While copperheads are not considered aquatic, they will inhabit areas around streams, particularly when there is rocky banks available. Rattlesnakes will also be around streams, but they are a whole lot easier to identify. I also learned something else about rattlesnakes while fly fishing in the Smokies. They will climb. Saw one hanging in a rhododendrong over Kephart Pron near the confluence with the Occaluftee River.

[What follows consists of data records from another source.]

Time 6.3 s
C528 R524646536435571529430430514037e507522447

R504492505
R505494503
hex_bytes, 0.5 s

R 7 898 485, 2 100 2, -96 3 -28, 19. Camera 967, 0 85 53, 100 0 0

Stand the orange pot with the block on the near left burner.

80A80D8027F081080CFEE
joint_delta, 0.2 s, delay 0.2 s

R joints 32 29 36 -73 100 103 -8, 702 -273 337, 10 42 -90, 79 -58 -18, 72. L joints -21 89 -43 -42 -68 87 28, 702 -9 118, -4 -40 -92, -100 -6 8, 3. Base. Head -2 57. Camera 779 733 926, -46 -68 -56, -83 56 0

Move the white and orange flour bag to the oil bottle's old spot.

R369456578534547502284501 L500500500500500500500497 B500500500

I've seen many snakes while fishing in this area, but all of them were harmless water snakes. Hope that you just mistakenly identified the snake, as that can be easy to do. Don't want any poisonous snakes swimming/slithering around me while I'm trying to catch some smallies.
True, I should have said semi-aquatic as they like to hang around water, are good swimmers, and have fish in their diet. What I saw were obvious pit vipor young, and since they were in the rocks close to the water, I assumed they were cottonmouth.
If they were pit viper young, is it possible they were maybe copperheads? I didn't think that the cottonmouth's range was this far north. I'll definitely be more attentive to where I'm stepping now though.
It is possible but they didn't have the copperhead markings. Now, I'm not familiar enough with them to know whether they are born with the markings or if they develop them. I also thought those guys prefer a slightly dryer area, but I'll openly conceed that I might be wrong about that. Either way, they were baby pits and that was far too easy to tell.. LOL They were only 4-6 inches long , if memory serves, and I saw them from less than two feet way.
http://www.ca.uky.edu/agc/pubs/for/for46/f1a.gif
I hope you mis-identified what you saw, becaue if it was a cottonmouth it means it's newly introduced to the area. I have a buddy who has lived for over 40 years on a turnhole bend on Floyds Fork a few miles downstream from US 60, he has seen ever kind of water and black snake on his property but has never seen a cottonmouth. There is lots of stuff on line about the limited area in W-KY where the cottonmouth is seen.
This comes up every now and then and the state biologist people always say there has never been a confirmed finding of a cottonmouth this far east in Ky. There are plenty around Reelfoot and that area in west. Ky.